Oleh: Zuli Hendriyanto Syahrin
Istilah "Serakahnomic" yang digaungkan oleh Presiden Prabowo Subianto bukan hanya kata-kata kosong. Ini adalah nama yang sangat tepat untuk penyakit kronis yang sudah lama menggerogoti keadilan sosial dan ekonomi di Indonesia.
Singkatnya, Serakahnomic adalah sebuah sistem ekonomi di mana kekayaan alam yang seharusnya dinikmati seluruh rakyat, justru dikuasai dan dinikmati oleh segelintir elite serakah. Sistem ini jelas menyimpang jauh dari amanat konstitusi, khususnya Pasal 33 dan Pasal 27 UUD 1945.
Serakahnomic lahir dari gabungan keserakahan, korupsi, dan ketidakadilan yang sudah mengakar kuat. Hasilnya adalah jurang pemisah yang semakin dalam antara yang kaya dan yang miskin, sebuah kondisi yang mengkhianati cita-cita luhur para pendiri bangsa.
Namun, di hadapan penyakit Serakahnomic ini, bangkit kekuatan moral luar biasa dari rakyat, yang disebut "Adilnomic". Ini adalah wujud dari rasa muak rakyat terhadap kesenjangan yang terlalu lebar antara kekayaan dan kemiskinan.
Rakyat Adilnomic menuntut sistem ekonomi yang adil untuk semua orang, bukan hanya untuk segelintir elite serakah. Ini adalah perwujudan nyata dari Sila Kelima Pancasila: "Keadilan Sosial bagi Seluruh Rakyat Indonesia."
Dukungan rakyat Adilnomic menjadi modal utama bagi siapa pun, termasuk kepada Presiden Prabowo Subianto untuk berantas Serakahnomic. Dukungan ini adalah komitmen moral untuk menegakkan keadilan ekonomi yang terus tergerus.
Seperti yang ditegaskan Presiden Prabowo Subianto dalam pidatonya di Sidang Tahunan MPR RI pada 14 Agustus 2025, “Saya pastikan perusahaan-perusahaan besar yang melanggar, kami proses hukum dan kami sita yang bisa kami sita. Kami akan selamatkan rakyat. Kami pastikan rakyat Indonesia tidak menjadi korban Serakahnomic – korban para pengusaha yang mengejar keuntungan sebesar-besarnya dengan menipu dan mengorbankan rakyat Indonesia.”

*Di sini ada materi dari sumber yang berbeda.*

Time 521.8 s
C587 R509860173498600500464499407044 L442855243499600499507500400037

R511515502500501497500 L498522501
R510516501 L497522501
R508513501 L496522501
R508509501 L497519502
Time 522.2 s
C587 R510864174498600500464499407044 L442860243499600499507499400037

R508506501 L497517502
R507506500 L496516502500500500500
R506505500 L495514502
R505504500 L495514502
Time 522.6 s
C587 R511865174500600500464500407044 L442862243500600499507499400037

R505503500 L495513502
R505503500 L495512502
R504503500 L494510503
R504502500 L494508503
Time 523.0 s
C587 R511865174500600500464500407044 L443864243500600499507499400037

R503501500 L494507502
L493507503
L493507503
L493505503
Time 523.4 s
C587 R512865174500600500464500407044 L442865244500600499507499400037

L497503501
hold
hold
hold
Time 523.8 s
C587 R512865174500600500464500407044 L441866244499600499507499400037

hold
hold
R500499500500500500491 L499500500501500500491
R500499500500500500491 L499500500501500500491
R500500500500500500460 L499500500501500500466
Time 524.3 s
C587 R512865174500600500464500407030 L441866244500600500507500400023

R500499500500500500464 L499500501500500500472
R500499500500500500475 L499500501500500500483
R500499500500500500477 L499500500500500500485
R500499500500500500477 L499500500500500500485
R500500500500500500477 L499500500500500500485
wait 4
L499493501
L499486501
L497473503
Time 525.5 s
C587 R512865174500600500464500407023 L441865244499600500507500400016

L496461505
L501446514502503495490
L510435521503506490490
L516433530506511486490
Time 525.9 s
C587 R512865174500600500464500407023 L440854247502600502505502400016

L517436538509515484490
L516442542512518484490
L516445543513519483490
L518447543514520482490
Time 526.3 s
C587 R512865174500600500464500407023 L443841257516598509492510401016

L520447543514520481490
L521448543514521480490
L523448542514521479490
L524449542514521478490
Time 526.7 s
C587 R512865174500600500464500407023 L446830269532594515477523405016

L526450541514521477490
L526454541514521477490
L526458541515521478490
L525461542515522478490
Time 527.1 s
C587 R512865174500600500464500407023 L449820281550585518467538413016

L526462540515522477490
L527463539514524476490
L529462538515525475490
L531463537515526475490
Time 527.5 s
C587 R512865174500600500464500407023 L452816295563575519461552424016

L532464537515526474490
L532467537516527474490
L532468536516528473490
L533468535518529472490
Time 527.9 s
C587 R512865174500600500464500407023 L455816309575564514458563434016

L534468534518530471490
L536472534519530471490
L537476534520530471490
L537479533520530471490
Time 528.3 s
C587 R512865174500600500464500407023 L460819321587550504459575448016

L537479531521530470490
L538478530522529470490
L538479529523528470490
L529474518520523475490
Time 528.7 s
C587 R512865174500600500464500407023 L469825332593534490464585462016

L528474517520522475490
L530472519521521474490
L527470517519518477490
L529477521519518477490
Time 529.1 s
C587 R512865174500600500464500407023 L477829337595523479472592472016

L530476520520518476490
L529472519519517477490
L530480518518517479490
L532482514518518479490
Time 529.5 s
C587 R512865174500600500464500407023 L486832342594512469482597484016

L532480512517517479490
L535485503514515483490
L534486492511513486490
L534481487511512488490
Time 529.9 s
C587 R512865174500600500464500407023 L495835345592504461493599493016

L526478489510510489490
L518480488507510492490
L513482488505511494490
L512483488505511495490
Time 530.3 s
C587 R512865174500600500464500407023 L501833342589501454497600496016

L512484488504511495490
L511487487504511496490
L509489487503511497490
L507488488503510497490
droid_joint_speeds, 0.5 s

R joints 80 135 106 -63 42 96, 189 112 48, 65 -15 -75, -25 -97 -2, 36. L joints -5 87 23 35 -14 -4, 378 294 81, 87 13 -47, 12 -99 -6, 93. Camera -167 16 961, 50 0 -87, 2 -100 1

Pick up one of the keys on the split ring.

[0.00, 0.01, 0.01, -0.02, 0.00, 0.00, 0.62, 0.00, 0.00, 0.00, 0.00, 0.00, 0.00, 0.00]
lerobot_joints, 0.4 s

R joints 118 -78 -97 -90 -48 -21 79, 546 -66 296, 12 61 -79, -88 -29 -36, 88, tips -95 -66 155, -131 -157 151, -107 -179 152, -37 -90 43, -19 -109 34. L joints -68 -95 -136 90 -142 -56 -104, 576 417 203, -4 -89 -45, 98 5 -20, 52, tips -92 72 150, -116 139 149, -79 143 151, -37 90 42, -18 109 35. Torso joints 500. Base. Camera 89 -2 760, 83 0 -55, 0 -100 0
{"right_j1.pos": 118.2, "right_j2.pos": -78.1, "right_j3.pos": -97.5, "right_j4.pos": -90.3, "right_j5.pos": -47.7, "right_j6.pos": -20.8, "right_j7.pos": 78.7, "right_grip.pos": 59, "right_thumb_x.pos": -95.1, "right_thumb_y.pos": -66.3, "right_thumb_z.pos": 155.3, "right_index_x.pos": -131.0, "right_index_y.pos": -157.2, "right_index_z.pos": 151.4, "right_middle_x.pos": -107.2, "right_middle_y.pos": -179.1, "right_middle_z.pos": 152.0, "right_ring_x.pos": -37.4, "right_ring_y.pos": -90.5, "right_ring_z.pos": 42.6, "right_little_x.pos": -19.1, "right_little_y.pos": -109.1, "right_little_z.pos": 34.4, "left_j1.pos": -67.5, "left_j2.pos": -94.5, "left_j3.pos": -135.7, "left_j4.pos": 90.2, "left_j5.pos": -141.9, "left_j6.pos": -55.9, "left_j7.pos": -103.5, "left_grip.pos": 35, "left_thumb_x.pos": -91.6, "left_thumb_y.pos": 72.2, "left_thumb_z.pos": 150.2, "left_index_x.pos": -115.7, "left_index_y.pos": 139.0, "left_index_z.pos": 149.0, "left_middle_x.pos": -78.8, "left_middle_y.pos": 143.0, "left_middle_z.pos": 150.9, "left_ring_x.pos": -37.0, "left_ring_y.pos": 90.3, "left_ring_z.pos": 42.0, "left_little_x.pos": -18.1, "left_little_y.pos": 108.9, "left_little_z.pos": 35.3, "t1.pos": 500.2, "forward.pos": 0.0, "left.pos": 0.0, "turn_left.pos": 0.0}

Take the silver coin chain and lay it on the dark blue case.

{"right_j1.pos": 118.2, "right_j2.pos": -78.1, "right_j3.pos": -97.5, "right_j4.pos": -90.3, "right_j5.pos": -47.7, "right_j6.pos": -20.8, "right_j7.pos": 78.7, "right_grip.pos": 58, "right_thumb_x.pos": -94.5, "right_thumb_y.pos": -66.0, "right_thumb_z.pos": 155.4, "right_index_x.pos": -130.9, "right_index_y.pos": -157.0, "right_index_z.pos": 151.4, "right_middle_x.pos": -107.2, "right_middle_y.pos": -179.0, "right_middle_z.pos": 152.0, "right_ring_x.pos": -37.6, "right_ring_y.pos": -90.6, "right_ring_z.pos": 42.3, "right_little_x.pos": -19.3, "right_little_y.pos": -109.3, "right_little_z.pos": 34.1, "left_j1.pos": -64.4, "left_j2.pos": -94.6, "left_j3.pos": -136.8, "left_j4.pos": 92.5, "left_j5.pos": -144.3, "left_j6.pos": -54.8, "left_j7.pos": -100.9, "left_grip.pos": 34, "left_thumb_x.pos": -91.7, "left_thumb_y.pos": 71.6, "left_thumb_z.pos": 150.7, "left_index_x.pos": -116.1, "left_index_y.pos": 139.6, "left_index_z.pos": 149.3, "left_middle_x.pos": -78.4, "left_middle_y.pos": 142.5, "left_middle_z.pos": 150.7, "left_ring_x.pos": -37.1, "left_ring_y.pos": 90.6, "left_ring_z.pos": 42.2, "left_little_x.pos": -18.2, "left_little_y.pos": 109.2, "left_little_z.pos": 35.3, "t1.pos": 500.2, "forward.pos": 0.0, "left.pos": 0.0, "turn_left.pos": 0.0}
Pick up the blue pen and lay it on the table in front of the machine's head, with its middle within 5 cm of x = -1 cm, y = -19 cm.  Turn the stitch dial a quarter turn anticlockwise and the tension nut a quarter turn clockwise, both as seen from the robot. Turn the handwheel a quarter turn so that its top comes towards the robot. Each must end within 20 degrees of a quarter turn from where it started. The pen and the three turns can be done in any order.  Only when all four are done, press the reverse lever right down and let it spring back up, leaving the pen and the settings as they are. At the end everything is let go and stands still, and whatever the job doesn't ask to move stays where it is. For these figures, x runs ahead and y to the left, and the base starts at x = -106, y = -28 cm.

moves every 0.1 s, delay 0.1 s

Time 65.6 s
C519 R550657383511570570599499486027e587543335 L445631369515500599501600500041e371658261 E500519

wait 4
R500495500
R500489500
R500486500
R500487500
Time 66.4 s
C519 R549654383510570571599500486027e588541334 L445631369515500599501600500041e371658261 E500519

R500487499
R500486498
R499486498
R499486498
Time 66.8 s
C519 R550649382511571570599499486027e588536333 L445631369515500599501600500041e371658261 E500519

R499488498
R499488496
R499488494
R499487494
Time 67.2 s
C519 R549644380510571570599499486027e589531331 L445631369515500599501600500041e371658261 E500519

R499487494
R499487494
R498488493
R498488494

Dampak Nyata Serakahnomic, Data Ekonomi dan Keuangan Negara
Dampak dari Serakahnomic terlihat jelas dari berbagai data yang ada. Laporan Oxfam dan INFID tahun 2017 mencatat kekayaan empat orang terkaya di Indonesia setara dengan gabungan kekayaan 100 juta orang miskin.
Data BPS menunjukkan bahwa ketidakadilan pengeluaran di Indonesia masih menjadi isu signifikan. Rasio Gini pada Maret 2024 tercatat 0,379 dan naik tipis menjadi 0,381 pada September 2024. Analisis lebih dalam dari data BPS, Kelompok 20% penduduk terkaya menyumbang 45,56% dari total pengeluaran nasional per Maret 2025.
Sementara itu, kelompok 40% penduduk terbawah, yang mencerminkan lapisan masyarakat termiskin, mencatatkan porsi pengeluaran sebesar 18,65% per Maret 2025. Angka ini naik dari 18,41% pada September 2024 dan 18,40% pada Maret 2024. Angka ini menunjukkan bahwa pertumbuhan ekonomi belum merata dan manfaatnya belum dinikmati oleh seluruh lapisan masyarakat.
Laporan dari Bank Dunia melalui publikasi Indonesia Economic Quarterly tahun 2024 mengonfirmasi bahwa meskipun ada pertumbuhan kelas menengah, ketidaksetaraan pendapatan tetap menjadi masalah yang signifikan.
Data World Inequality Report 2022 semakin menguatkan fakta ini, mencatat bahwa 10% penduduk teratas memiliki 40-50% pendapatan nasional, sedangkan 50% penduduk termiskin hanya memiliki 12-18% dari total pendapatan nasional.
Temuan dari Bank Pembangunan Asia (ADB) dalam laporan Asian Development Outlook (ADO) juga menyoroti bahwa ketidaksetaraan pendapatan menghambat pencapaian pertumbuhan ekonomi yang merata dan inklusif.